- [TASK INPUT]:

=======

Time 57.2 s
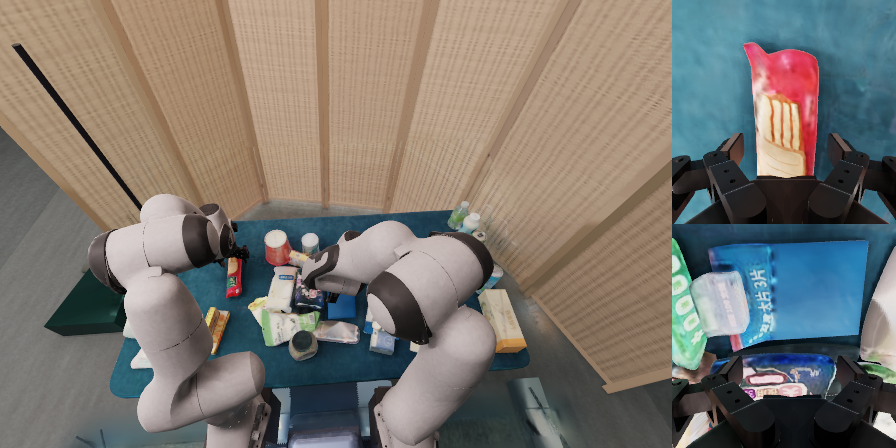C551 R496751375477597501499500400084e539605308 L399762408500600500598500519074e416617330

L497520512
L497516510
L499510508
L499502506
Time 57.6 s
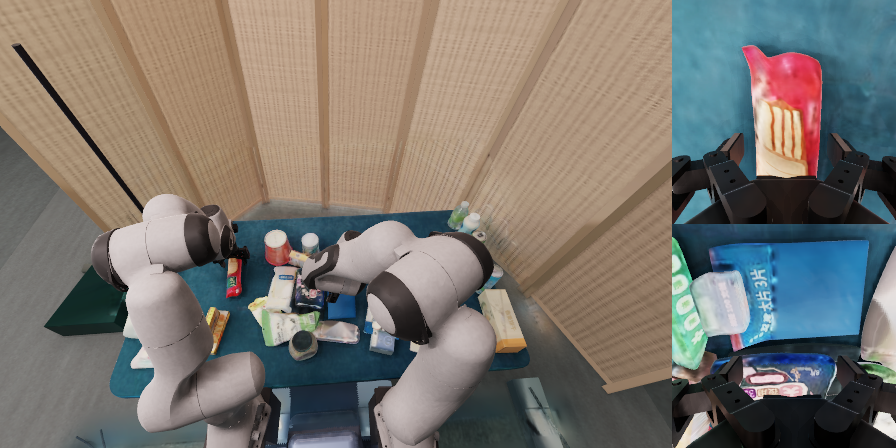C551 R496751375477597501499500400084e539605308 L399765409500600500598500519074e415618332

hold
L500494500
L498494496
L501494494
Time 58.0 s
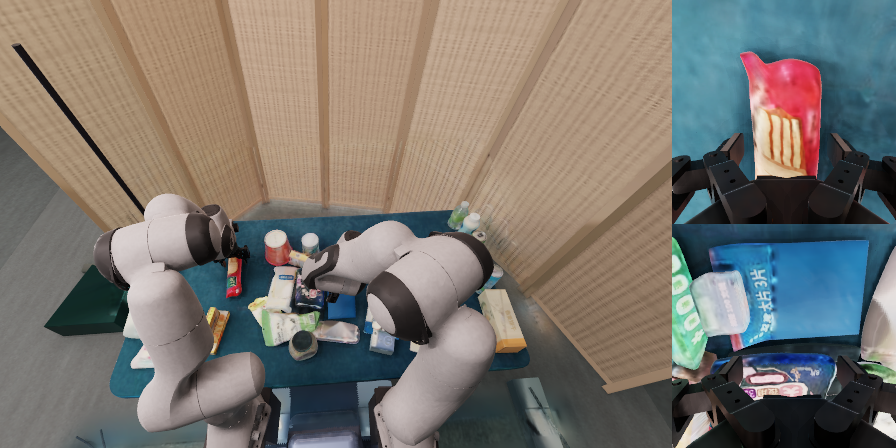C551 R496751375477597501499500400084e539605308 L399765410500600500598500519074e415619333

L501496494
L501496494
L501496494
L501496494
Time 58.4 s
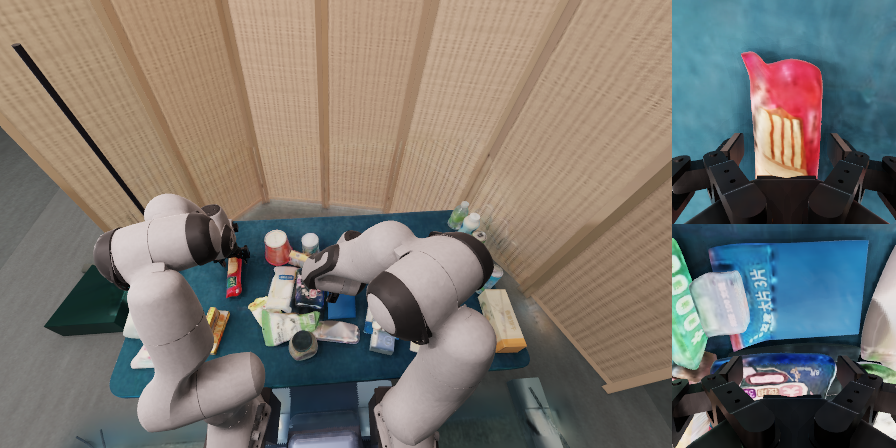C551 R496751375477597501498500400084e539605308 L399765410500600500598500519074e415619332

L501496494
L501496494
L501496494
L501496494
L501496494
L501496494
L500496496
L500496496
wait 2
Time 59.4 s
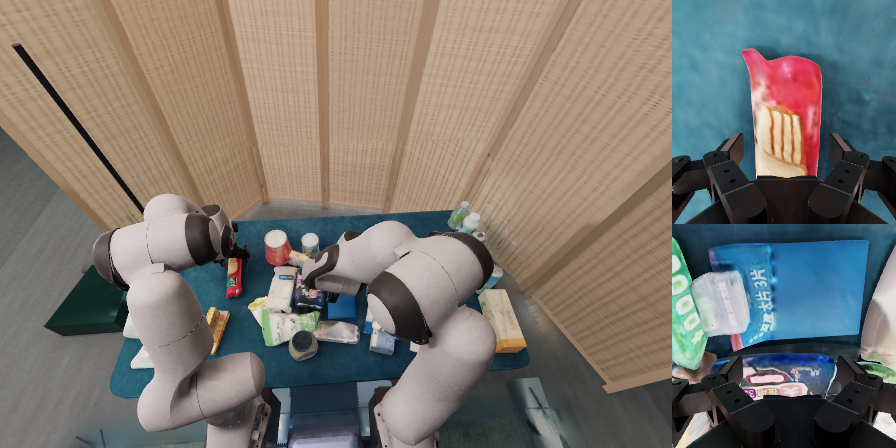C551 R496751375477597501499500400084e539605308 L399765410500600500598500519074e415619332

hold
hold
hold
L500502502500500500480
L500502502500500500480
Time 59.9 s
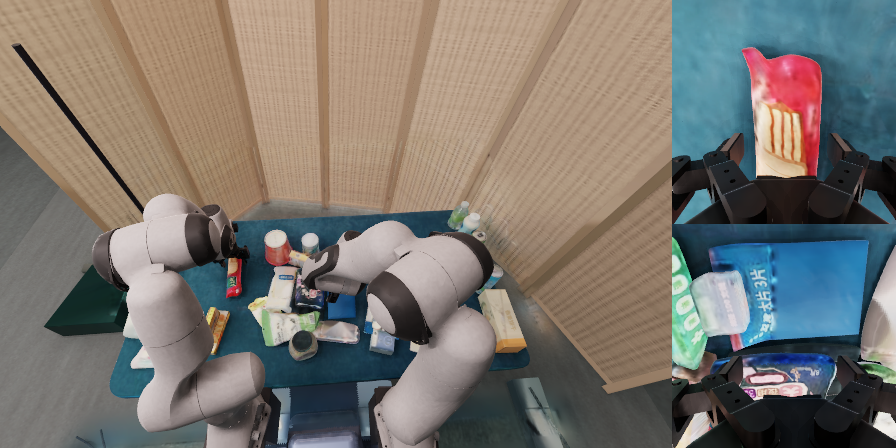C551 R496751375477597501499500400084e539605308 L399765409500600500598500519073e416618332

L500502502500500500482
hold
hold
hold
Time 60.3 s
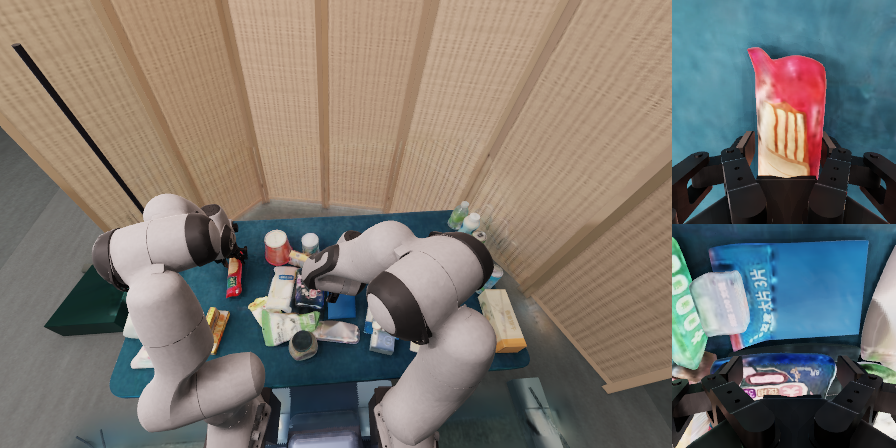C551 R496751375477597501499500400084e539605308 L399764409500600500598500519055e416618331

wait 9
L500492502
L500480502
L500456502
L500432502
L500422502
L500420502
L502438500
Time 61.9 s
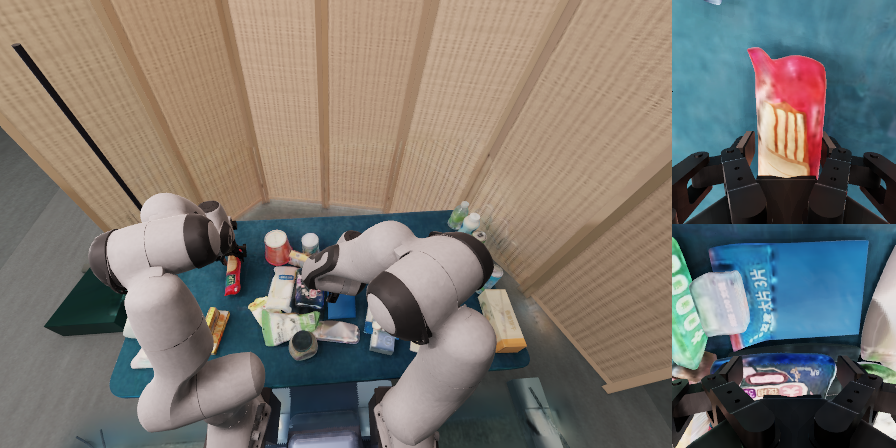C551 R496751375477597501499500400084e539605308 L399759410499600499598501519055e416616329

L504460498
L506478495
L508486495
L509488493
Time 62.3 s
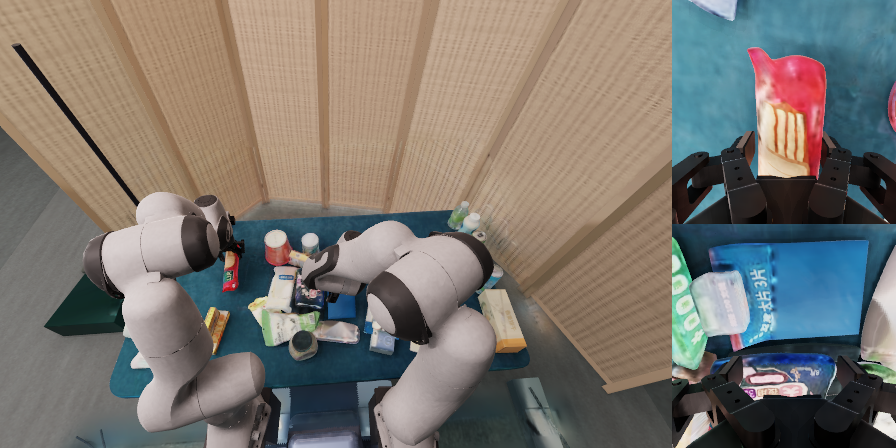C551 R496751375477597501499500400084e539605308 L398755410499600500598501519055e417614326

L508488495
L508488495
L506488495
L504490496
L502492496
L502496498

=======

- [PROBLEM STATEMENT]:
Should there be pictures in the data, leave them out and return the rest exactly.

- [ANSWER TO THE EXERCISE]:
Time 57.2 s
C551 R496751375477597501499500400084e539605308 L399762408500600500598500519074e416617330

L497520512
L497516510
L499510508
L499502506
Time 57.6 s
C551 R496751375477597501499500400084e539605308 L399765409500600500598500519074e415618332

hold
L500494500
L498494496
L501494494
Time 58.0 s
C551 R496751375477597501499500400084e539605308 L399765410500600500598500519074e415619333

L501496494
L501496494
L501496494
L501496494
Time 58.4 s
C551 R496751375477597501498500400084e539605308 L399765410500600500598500519074e415619332

L501496494
L501496494
L501496494
L501496494
L501496494
L501496494
L500496496
L500496496
wait 2
Time 59.4 s
C551 R496751375477597501499500400084e539605308 L399765410500600500598500519074e415619332

hold
hold
hold
L500502502500500500480
L500502502500500500480
Time 59.9 s
C551 R496751375477597501499500400084e539605308 L399765409500600500598500519073e416618332

L500502502500500500482
hold
hold
hold
Time 60.3 s
C551 R496751375477597501499500400084e539605308 L399764409500600500598500519055e416618331

wait 9
L500492502
L500480502
L500456502
L500432502
L500422502
L500420502
L502438500
Time 61.9 s
C551 R496751375477597501499500400084e539605308 L399759410499600499598501519055e416616329

L504460498
L506478495
L508486495
L509488493
Time 62.3 s
C551 R496751375477597501499500400084e539605308 L398755410499600500598501519055e417614326

L508488495
L508488495
L506488495
L504490496
L502492496
L502496498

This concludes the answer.